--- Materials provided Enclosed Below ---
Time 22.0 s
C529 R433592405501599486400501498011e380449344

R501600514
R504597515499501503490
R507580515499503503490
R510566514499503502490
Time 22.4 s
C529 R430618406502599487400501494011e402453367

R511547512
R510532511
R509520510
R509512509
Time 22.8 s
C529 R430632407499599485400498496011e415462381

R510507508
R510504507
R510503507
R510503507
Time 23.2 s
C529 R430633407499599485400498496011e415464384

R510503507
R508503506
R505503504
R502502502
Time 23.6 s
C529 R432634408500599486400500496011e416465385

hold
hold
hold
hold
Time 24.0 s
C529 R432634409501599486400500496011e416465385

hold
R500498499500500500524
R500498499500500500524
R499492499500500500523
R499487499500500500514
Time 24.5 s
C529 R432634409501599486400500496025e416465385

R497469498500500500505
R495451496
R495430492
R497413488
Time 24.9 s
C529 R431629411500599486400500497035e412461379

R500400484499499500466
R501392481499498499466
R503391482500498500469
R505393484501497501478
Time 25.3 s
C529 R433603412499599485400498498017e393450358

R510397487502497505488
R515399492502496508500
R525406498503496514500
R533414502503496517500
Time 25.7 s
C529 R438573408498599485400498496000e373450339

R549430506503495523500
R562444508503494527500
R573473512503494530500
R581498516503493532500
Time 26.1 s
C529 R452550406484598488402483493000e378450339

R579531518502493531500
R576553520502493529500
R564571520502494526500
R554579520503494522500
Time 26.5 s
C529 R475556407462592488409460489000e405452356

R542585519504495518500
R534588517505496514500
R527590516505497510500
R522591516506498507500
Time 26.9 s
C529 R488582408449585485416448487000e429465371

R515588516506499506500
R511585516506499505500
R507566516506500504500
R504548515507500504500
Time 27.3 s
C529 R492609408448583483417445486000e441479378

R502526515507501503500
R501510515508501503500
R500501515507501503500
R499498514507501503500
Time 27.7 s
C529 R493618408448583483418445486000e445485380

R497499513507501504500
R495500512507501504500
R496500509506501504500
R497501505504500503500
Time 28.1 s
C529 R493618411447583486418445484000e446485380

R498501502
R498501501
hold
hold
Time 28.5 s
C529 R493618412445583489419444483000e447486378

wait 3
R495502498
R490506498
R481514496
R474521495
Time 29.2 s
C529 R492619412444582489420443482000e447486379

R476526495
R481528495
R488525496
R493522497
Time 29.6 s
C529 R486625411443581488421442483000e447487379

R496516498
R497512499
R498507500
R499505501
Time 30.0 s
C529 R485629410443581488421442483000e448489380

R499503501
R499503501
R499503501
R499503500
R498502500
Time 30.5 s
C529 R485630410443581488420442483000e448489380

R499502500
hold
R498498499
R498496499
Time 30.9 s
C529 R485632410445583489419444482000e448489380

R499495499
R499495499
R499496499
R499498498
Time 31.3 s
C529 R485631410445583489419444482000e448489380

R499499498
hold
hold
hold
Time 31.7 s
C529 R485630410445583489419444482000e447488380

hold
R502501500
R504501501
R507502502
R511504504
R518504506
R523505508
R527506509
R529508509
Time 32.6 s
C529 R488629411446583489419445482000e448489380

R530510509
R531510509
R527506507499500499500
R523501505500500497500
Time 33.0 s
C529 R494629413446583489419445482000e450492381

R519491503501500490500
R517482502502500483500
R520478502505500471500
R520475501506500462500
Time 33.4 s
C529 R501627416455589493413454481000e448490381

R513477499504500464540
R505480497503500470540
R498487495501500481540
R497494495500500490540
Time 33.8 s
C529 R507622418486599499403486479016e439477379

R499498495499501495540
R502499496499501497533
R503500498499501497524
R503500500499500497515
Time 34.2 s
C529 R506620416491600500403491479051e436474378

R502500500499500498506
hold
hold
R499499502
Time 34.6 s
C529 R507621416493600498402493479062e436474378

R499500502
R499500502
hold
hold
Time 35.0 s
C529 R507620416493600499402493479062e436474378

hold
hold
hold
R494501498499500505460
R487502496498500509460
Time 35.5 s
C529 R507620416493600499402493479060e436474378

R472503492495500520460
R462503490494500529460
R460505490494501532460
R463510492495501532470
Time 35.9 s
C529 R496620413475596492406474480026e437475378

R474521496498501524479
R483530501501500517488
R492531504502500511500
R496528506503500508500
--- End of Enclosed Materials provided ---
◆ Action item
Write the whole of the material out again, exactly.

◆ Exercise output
Time 22.0 s
C529 R433592405501599486400501498011e380449344

R501600514
R504597515499501503490
R507580515499503503490
R510566514499503502490
Time 22.4 s
C529 R430618406502599487400501494011e402453367

R511547512
R510532511
R509520510
R509512509
Time 22.8 s
C529 R430632407499599485400498496011e415462381

R510507508
R510504507
R510503507
R510503507
Time 23.2 s
C529 R430633407499599485400498496011e415464384

R510503507
R508503506
R505503504
R502502502
Time 23.6 s
C529 R432634408500599486400500496011e416465385

hold
hold
hold
hold
Time 24.0 s
C529 R432634409501599486400500496011e416465385

hold
R500498499500500500524
R500498499500500500524
R499492499500500500523
R499487499500500500514
Time 24.5 s
C529 R432634409501599486400500496025e416465385

R497469498500500500505
R495451496
R495430492
R497413488
Time 24.9 s
C529 R431629411500599486400500497035e412461379

R500400484499499500466
R501392481499498499466
R503391482500498500469
R505393484501497501478
Time 25.3 s
C529 R433603412499599485400498498017e393450358

R510397487502497505488
R515399492502496508500
R525406498503496514500
R533414502503496517500
Time 25.7 s
C529 R438573408498599485400498496000e373450339

R549430506503495523500
R562444508503494527500
R573473512503494530500
R581498516503493532500
Time 26.1 s
C529 R452550406484598488402483493000e378450339

R579531518502493531500
R576553520502493529500
R564571520502494526500
R554579520503494522500
Time 26.5 s
C529 R475556407462592488409460489000e405452356

R542585519504495518500
R534588517505496514500
R527590516505497510500
R522591516506498507500
Time 26.9 s
C529 R488582408449585485416448487000e429465371

R515588516506499506500
R511585516506499505500
R507566516506500504500
R504548515507500504500
Time 27.3 s
C529 R492609408448583483417445486000e441479378

R502526515507501503500
R501510515508501503500
R500501515507501503500
R499498514507501503500
Time 27.7 s
C529 R493618408448583483418445486000e445485380

R497499513507501504500
R495500512507501504500
R496500509506501504500
R497501505504500503500
Time 28.1 s
C529 R493618411447583486418445484000e446485380

R498501502
R498501501
hold
hold
Time 28.5 s
C529 R493618412445583489419444483000e447486378

wait 3
R495502498
R490506498
R481514496
R474521495
Time 29.2 s
C529 R492619412444582489420443482000e447486379

R476526495
R481528495
R488525496
R493522497
Time 29.6 s
C529 R486625411443581488421442483000e447487379

R496516498
R497512499
R498507500
R499505501
Time 30.0 s
C529 R485629410443581488421442483000e448489380

R499503501
R499503501
R499503501
R499503500
R498502500
Time 30.5 s
C529 R485630410443581488420442483000e448489380

R499502500
hold
R498498499
R498496499
Time 30.9 s
C529 R485632410445583489419444482000e448489380

R499495499
R499495499
R499496499
R499498498
Time 31.3 s
C529 R485631410445583489419444482000e448489380

R499499498
hold
hold
hold
Time 31.7 s
C529 R485630410445583489419444482000e447488380

hold
R502501500
R504501501
R507502502
R511504504
R518504506
R523505508
R527506509
R529508509
Time 32.6 s
C529 R488629411446583489419445482000e448489380

R530510509
R531510509
R527506507499500499500
R523501505500500497500
Time 33.0 s
C529 R494629413446583489419445482000e450492381

R519491503501500490500
R517482502502500483500
R520478502505500471500
R520475501506500462500
Time 33.4 s
C529 R501627416455589493413454481000e448490381

R513477499504500464540
R505480497503500470540
R498487495501500481540
R497494495500500490540
Time 33.8 s
C529 R507622418486599499403486479016e439477379

R499498495499501495540
R502499496499501497533
R503500498499501497524
R503500500499500497515
Time 34.2 s
C529 R506620416491600500403491479051e436474378

R502500500499500498506
hold
hold
R499499502
Time 34.6 s
C529 R507621416493600498402493479062e436474378

R499500502
R499500502
hold
hold
Time 35.0 s
C529 R507620416493600499402493479062e436474378

hold
hold
hold
R494501498499500505460
R487502496498500509460
Time 35.5 s
C529 R507620416493600499402493479060e436474378

R472503492495500520460
R462503490494500529460
R460505490494501532460
R463510492495501532470
Time 35.9 s
C529 R496620413475596492406474480026e437475378

R474521496498501524479
R483530501501500517488
R492531504502500511500
R496528506503500508500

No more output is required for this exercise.